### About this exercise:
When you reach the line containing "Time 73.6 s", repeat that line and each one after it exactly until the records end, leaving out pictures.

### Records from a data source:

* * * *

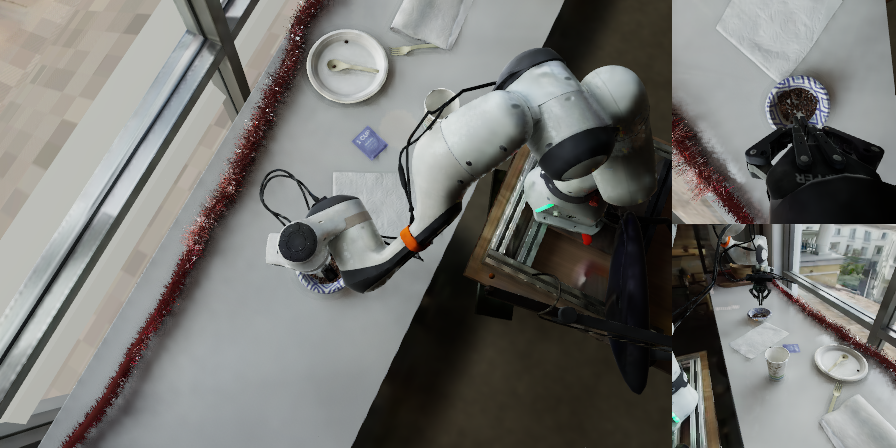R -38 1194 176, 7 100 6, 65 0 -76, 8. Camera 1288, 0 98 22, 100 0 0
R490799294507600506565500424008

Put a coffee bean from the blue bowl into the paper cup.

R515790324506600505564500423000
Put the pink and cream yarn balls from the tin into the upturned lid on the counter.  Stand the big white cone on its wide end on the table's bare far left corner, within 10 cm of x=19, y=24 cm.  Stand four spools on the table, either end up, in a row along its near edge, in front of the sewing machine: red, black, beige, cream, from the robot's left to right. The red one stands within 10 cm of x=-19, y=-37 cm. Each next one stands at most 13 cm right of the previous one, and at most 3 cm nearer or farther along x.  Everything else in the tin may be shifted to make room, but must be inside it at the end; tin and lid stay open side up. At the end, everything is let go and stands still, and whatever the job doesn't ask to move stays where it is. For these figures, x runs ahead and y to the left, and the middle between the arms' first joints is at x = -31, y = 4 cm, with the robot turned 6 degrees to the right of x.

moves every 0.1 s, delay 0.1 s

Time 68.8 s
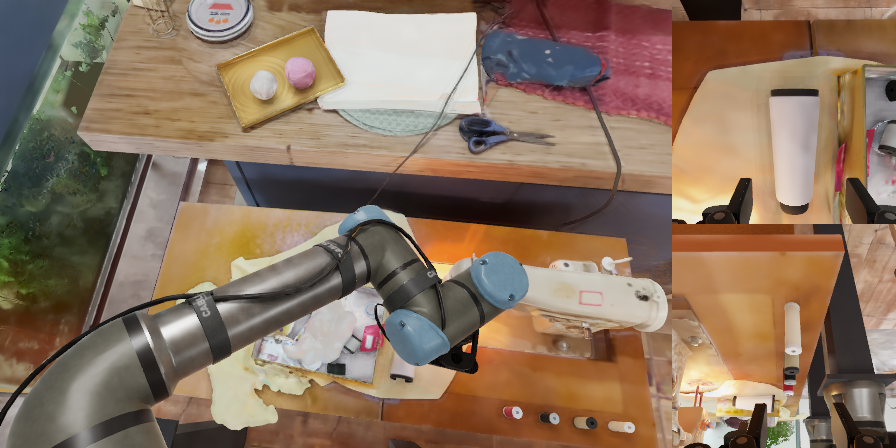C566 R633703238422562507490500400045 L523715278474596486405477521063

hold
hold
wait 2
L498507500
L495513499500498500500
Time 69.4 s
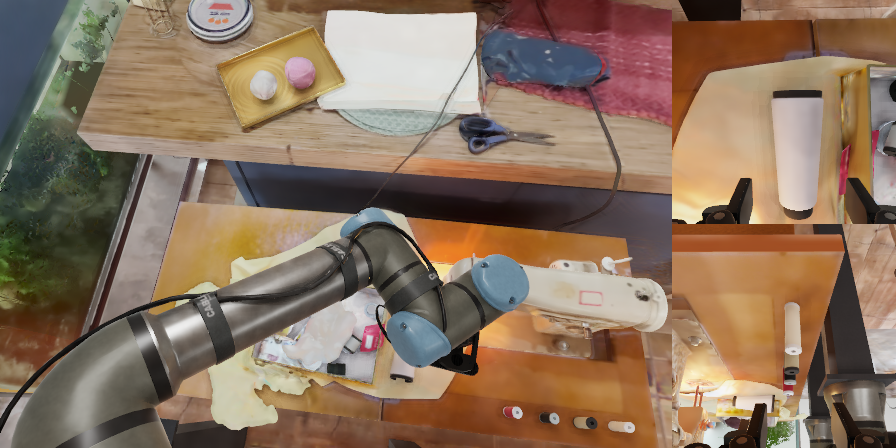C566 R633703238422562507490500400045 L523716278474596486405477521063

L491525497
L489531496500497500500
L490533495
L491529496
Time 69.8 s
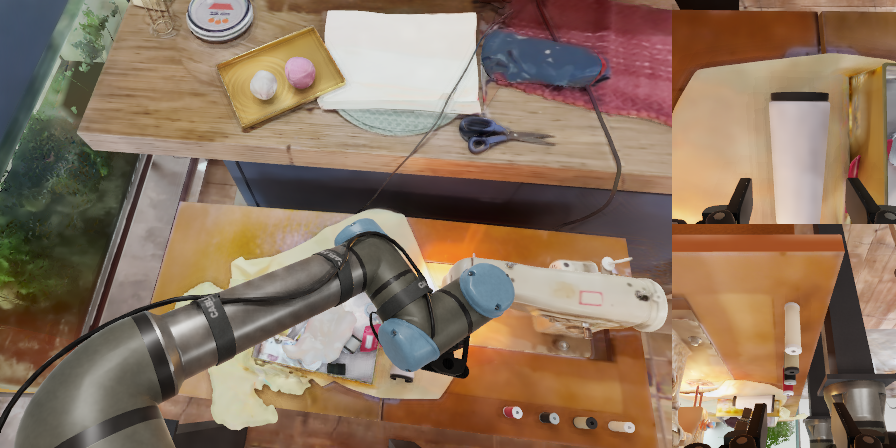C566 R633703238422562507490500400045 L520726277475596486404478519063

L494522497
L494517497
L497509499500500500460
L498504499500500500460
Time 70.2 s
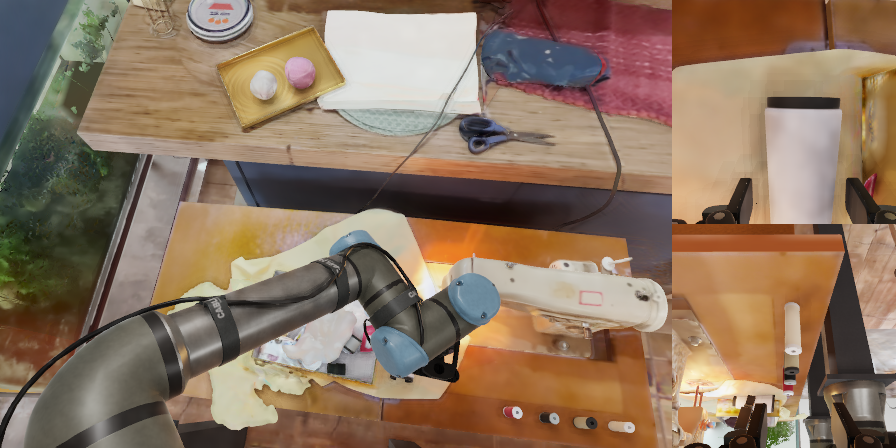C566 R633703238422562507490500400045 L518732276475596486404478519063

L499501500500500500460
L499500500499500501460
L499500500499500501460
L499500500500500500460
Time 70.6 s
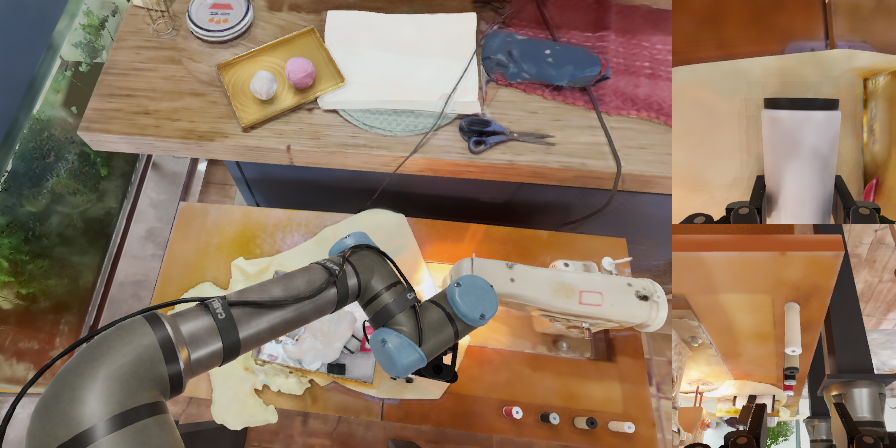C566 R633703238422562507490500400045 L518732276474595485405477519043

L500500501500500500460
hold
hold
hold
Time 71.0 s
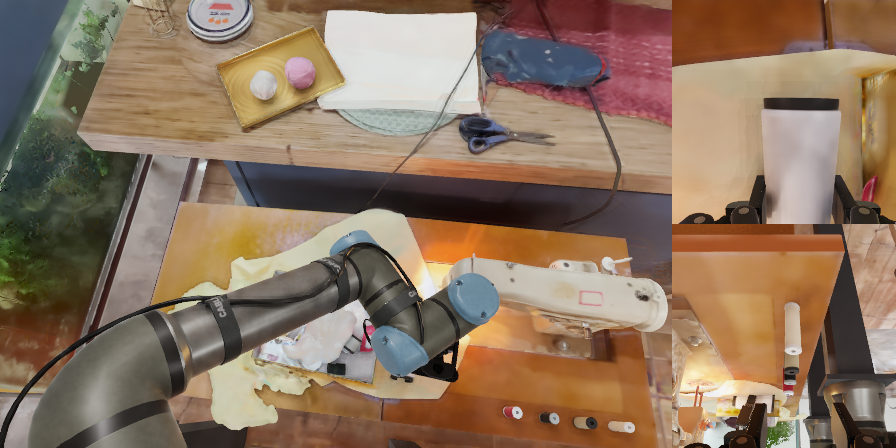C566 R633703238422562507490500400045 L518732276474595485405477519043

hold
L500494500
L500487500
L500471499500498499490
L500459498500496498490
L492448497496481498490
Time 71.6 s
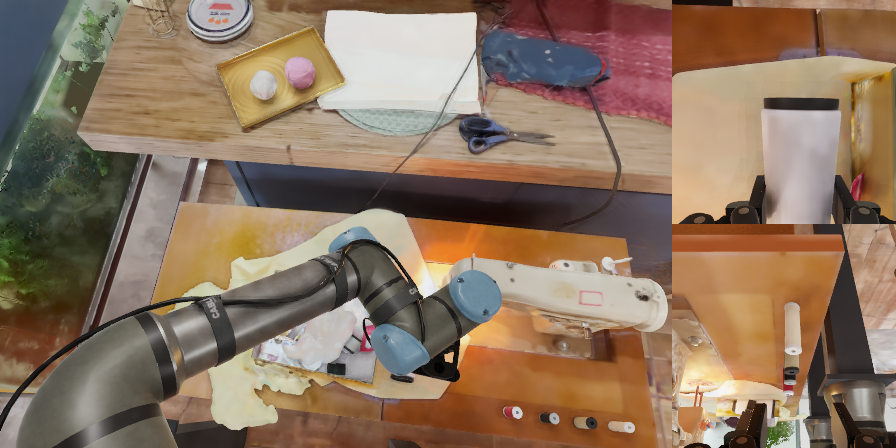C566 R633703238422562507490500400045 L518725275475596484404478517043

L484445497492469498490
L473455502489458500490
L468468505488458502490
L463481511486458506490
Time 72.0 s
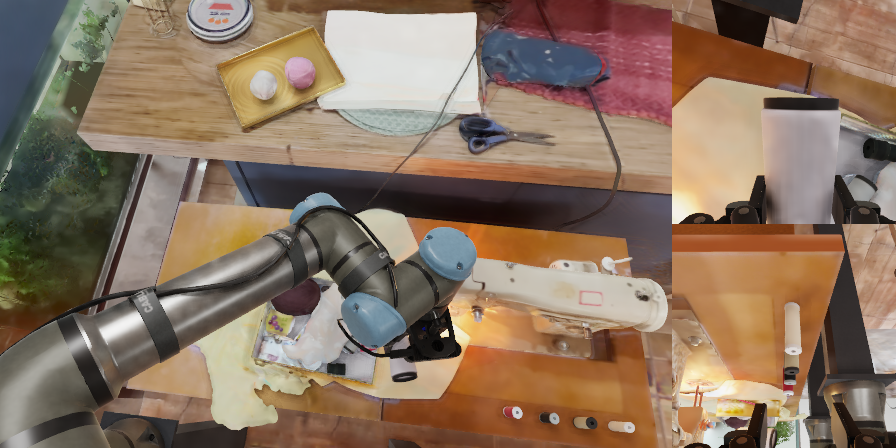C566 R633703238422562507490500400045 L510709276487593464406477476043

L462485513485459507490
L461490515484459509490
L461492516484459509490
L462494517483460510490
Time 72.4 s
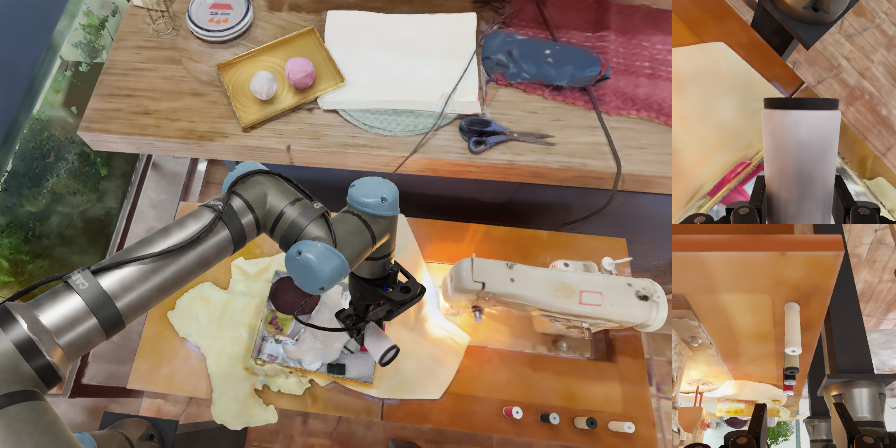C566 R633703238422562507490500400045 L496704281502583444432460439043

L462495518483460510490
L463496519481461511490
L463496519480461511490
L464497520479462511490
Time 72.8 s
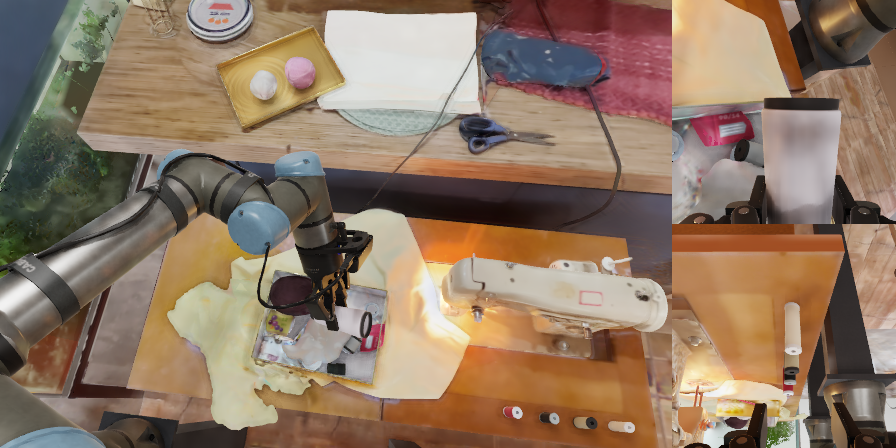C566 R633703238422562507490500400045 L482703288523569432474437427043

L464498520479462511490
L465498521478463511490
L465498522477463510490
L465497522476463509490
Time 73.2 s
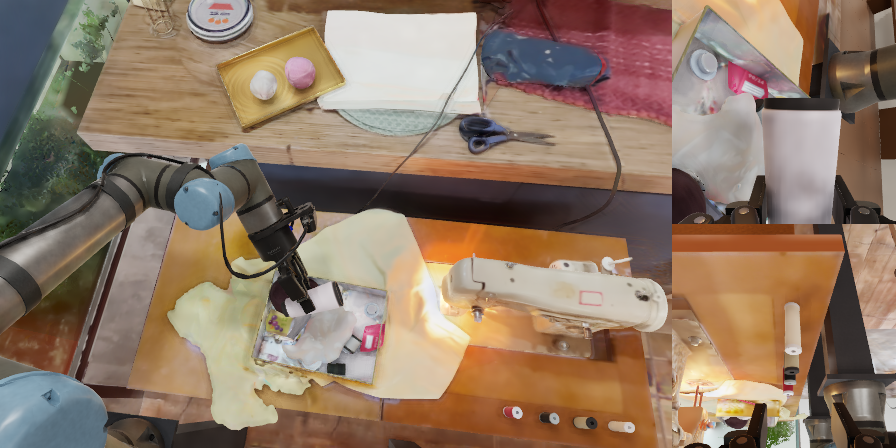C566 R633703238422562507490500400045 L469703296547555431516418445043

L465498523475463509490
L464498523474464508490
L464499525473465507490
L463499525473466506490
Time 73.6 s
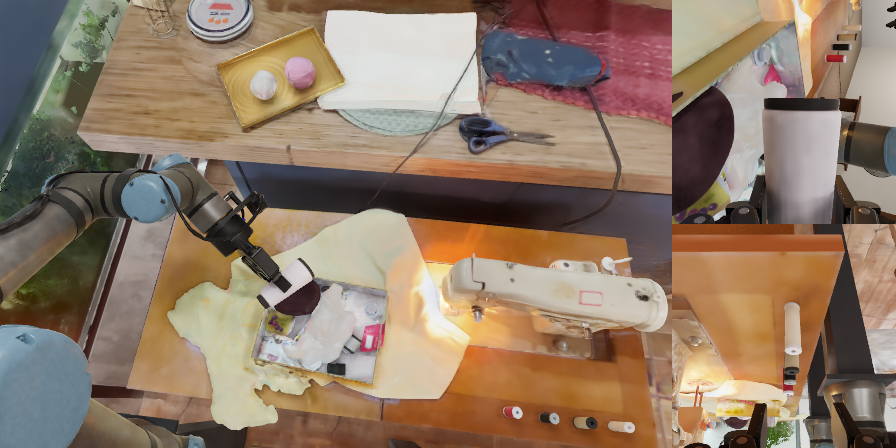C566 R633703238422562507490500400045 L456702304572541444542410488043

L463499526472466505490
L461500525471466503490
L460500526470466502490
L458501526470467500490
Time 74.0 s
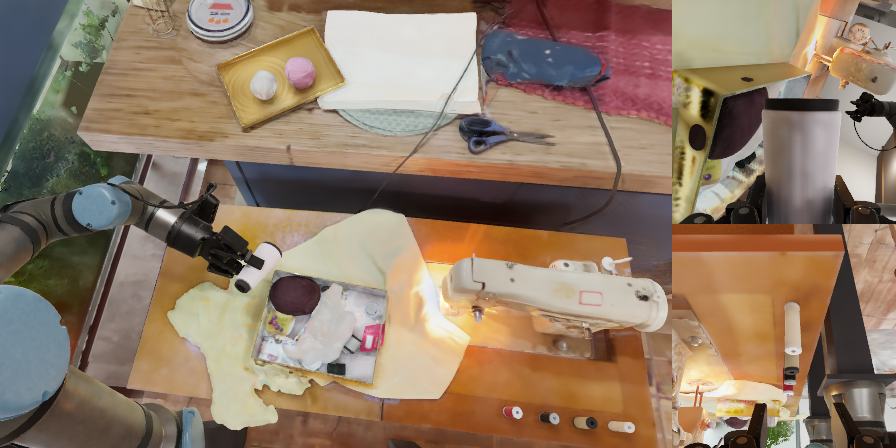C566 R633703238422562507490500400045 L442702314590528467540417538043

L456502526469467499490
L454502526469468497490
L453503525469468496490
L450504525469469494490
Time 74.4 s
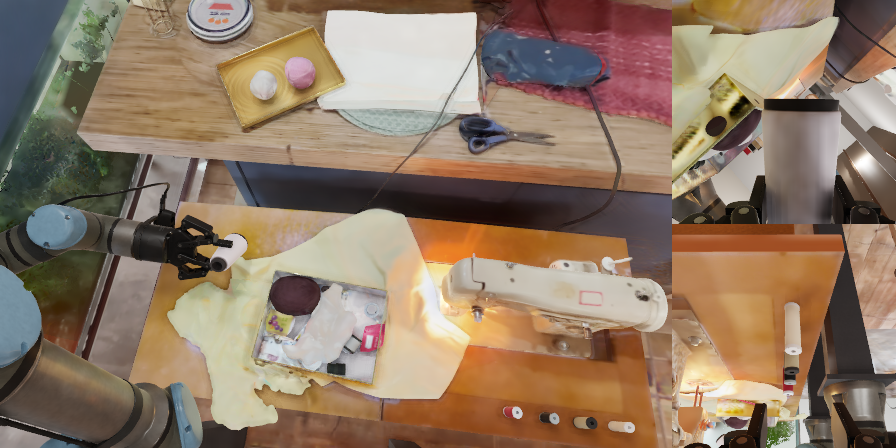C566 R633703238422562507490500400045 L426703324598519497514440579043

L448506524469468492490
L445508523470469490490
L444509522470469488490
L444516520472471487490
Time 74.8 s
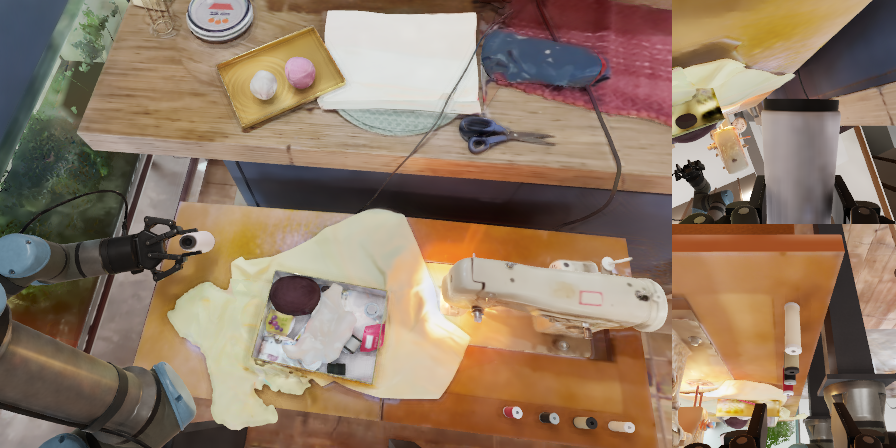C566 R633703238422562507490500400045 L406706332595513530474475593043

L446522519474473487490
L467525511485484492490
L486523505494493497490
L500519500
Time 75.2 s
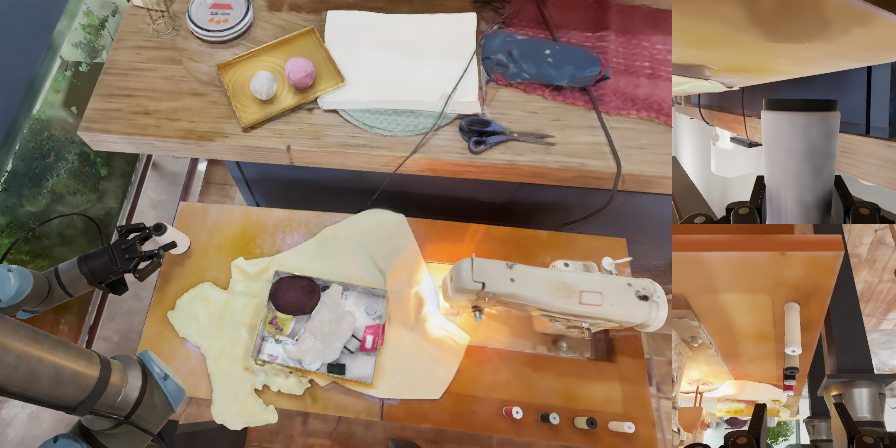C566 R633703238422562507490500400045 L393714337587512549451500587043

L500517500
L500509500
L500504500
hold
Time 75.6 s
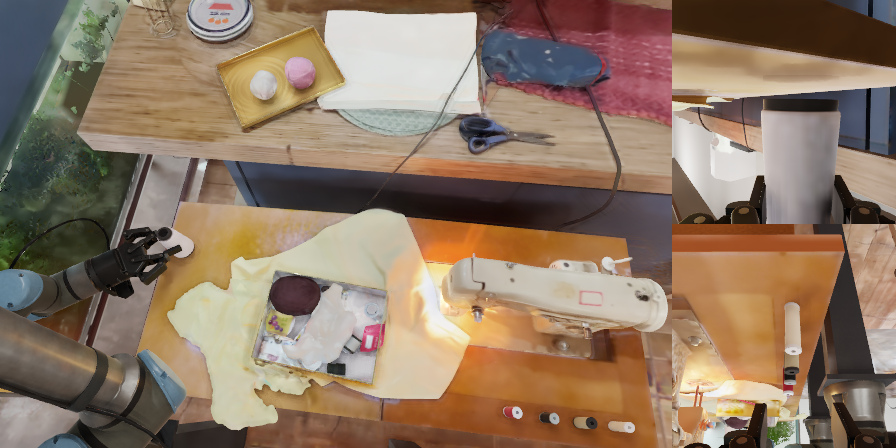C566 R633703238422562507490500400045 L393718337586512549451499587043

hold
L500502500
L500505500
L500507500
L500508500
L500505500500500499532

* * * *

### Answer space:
Time 73.6 s
C566 R633703238422562507490500400045 L456702304572541444542410488043

L463499526472466505490
L461500525471466503490
L460500526470466502490
L458501526470467500490
Time 74.0 s
C566 R633703238422562507490500400045 L442702314590528467540417538043

L456502526469467499490
L454502526469468497490
L453503525469468496490
L450504525469469494490
Time 74.4 s
C566 R633703238422562507490500400045 L426703324598519497514440579043

L448506524469468492490
L445508523470469490490
L444509522470469488490
L444516520472471487490
Time 74.8 s
C566 R633703238422562507490500400045 L406706332595513530474475593043

L446522519474473487490
L467525511485484492490
L486523505494493497490
L500519500
Time 75.2 s
C566 R633703238422562507490500400045 L393714337587512549451500587043

L500517500
L500509500
L500504500
hold
Time 75.6 s
C566 R633703238422562507490500400045 L393718337586512549451499587043

hold
L500502500
L500505500
L500507500
L500508500
L500505500500500499532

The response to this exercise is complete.